For those of us who stick in the same field, is it possible to be a generalist and a specialist?

At the end I focused on scientists and scientific research. Scientists, to the outside world, are the epitome of specialization in one sense, and I wanted to make sure that I included people who were viewed that way. Among these people who, compared to the population at large, are very specialized, what does it mean to have range? How do you capture the benefits of range even at the point in your career where you have specialized to a certain degree?

So I looked at people like Andre Geim [who has won both the Nobel Prize and Ig Nobel Prize, which is given to “trivial” research]. I called the guy who started the Ig Nobel and they tell people ahead of time so they can decide if they’d rather not have it and turn it down. But I think Geim was proud of it, basically. He talks about how “it’s psychologically unsettling to change what I do every five years, but that’s how I make my most important discoveries.” He says he doesn’t do research, only “search.” I enjoyed that because we all specialize to one degree or another and the question is how we capture the benefits.

I loved your book and have recommended it to several friends because it speaks to worries that so many people have, like “Am I just lazy because I can’t stick to one thing?” To an extent, the book helps assuage some of those fears, but I couldn’t help wondering: when do you have range and when are you a dilettante?

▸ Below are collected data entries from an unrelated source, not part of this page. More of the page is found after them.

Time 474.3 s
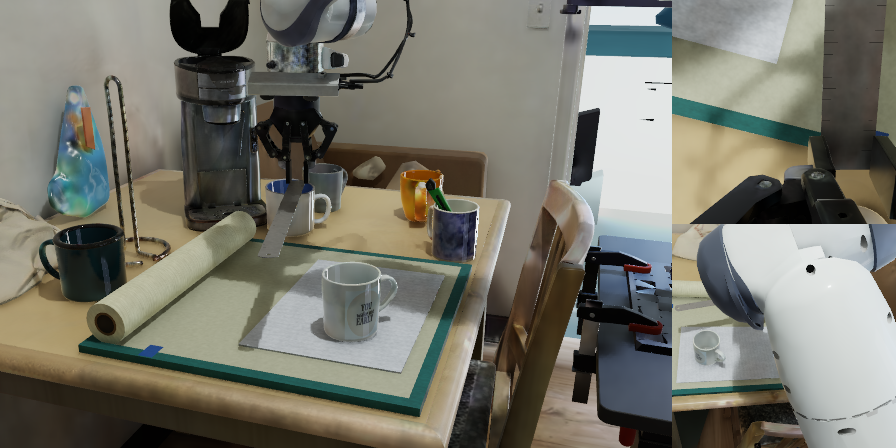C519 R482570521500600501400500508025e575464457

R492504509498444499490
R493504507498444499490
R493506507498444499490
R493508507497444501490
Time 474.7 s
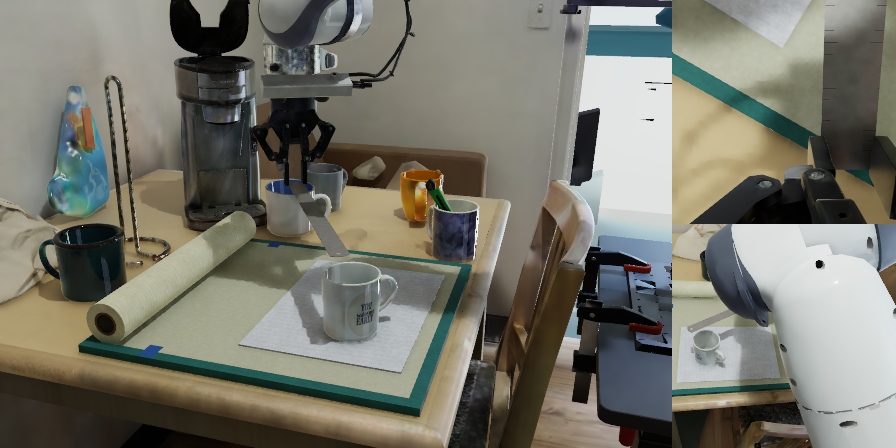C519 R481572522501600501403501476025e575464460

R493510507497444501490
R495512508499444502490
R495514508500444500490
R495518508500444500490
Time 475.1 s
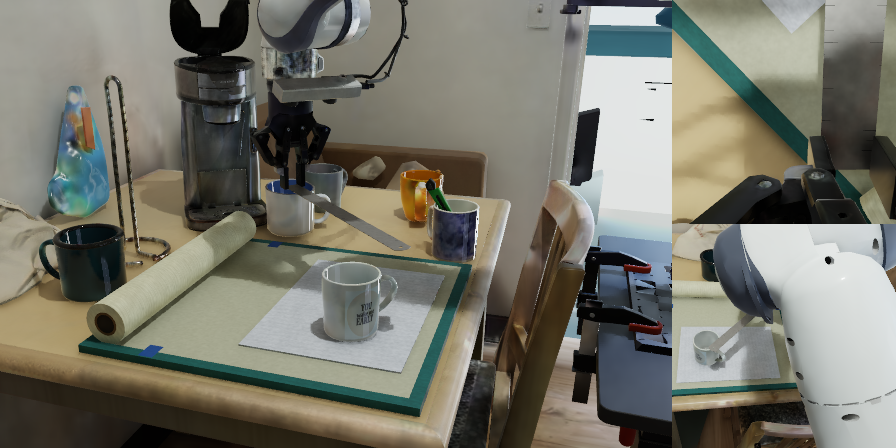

I don’t think it’s great to give advice like, “Don’t worry about being interested or hard-working at anything.” I like to think of the study of inventors at 3M. They identified generalist and specialist inventors, but there was also a class of inventors who didn’t have that much breadth and who didn’t have that much depth. They didn’t tend to make contributions. They were the dilettantes. They flitted between things to some extent, but didn’t learn about as many different technology classes as the generalists. But also tended not to go deep in any particular technology, so they ended up without an intellectual home, but also without the ability to connect disparate domains in a novel way.

I think that’s symbolic of the difference. You have to give a real effort and be ravenously curious about things because part of the hunt for what economists call “match quality” is diving into things in a way that gives you maximum signal about yourself. And if you’re superficially on the surface, I don’t think you’re getting the signal that helps you find where you are in the world.